Algunos escritores, sin embargo, combaten estas ideas y proponen la libertad omnímoda de implorar la caridad pública, porque dicen que al pobre debe concedérsele la libertad de mendigar como al obrero la libertad de industria. Suprímase la mendicidad sin violar las reglas de la justicia, añaden, y se destruirá la parte más degradante y afrentosa de la miseria; pero ni la prisión ni la cadena remedian la miseria; ni la eficacia de todo el código penal alcanza para aliviar las desgracias tanto como un óbolo de limosna.
Dése el valor que se quiera a estos argumentos, lo cierto es que al dictar una ley de pobres debe el gobierno atender a muchos intereses distintos. Los hay políticos, económicos, de orden público, morales y religiosos. Todos deben pesarse con imparcialidad, si bien inclinándose la administración a proteger siempre el principio moral.
Entre nosotros, y aun prescindiendo de las leyes de Partida en que se contienen severas disposiciones sobre este punto, apenas se han celebrado cortes en el siglo XVI, en que no se clamase contra los abusos de la mendicidad, proponiendo medios para atajar este mal. Las de Valladolid de 1523 propusieron que los pobres no pudieran mendigar fuera del pueblo de su domicilio, y en las de 1525 se añadió que aun con esta restricción no pudiese implorarse la caridad pública sin un permiso de la autoridad municipal. La Novísima Recopilación estableció esta misma doctrina, que ha venido rigiendo hasta el día, aunque con algunas modificaciones. Hoy por ejemplo, no se permite pedir limosna en los puntos donde hay casas de socorro o de beneficencia, y en los restantes se permite, contando con la licencia de la autoridad, que la expide después de informarse de las circunstancias del pobre. Los jefes políticos disponen la traslación de los mendigos a los pueblos de su domicilio o naturaleza, cuyas autoridades les dan socorro, previos los informes convenientes para conocer las verdaderas necesidades de cada uno.

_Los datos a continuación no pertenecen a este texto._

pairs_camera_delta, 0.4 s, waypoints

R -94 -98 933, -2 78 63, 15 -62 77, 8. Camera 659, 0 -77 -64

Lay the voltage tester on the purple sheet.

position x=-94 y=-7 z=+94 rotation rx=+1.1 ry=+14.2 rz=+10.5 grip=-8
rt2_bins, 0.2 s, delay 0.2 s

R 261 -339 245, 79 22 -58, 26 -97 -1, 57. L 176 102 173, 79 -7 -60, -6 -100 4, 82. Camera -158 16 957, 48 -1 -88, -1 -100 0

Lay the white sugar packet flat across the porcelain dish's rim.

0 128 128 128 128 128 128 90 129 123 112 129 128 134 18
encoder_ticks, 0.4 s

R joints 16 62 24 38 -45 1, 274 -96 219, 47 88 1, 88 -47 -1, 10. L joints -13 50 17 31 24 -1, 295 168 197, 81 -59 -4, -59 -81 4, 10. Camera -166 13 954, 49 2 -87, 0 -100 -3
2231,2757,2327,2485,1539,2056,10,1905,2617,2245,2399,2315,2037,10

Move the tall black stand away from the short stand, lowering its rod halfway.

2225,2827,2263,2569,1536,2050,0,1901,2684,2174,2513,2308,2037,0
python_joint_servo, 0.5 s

No está previsto, sin embargo, un caso muy posible, en el cual debiera hacer una excepción, que es cuando el número de pobres de un distrito municipal fuere tan considerable, que el socorrerlos se convirtiese en carga muy pesada para los vecinos. Entonces no sería equitativo que ellos solos soportasen el gravamen, antes los principios de la justicia y las reglas de la conveniencia pública exigen que acudan en auxilio del ayuntamiento, la provincia o el Estado, según lo grave del mal y lo difícil del remedio.
Por último, conviene no perder de vista al tocar este punto, que los establecimientos de beneficencia pública a donde se precisa a acogerse a los pobres, están en el estado más lastimoso, y que allí reciben los infelices un trato y una asistencia que temen más que la miseria misma. Mentira parece que, cuando se les quiere llevar a los llamados asilos de misericordia ellos huyan como si fueran a ser encerrados en las paredes de un calabozo.
Quien quisiere mayores detalles sobre la pobreza en sus relaciones con la administración, puede leer el excelente curso de derecho administrativo del señor Colmeiro, de donde hemos tomado las doctrinas de este artículo, que allí están expuestas con mucha mayor extensión y copia de datos.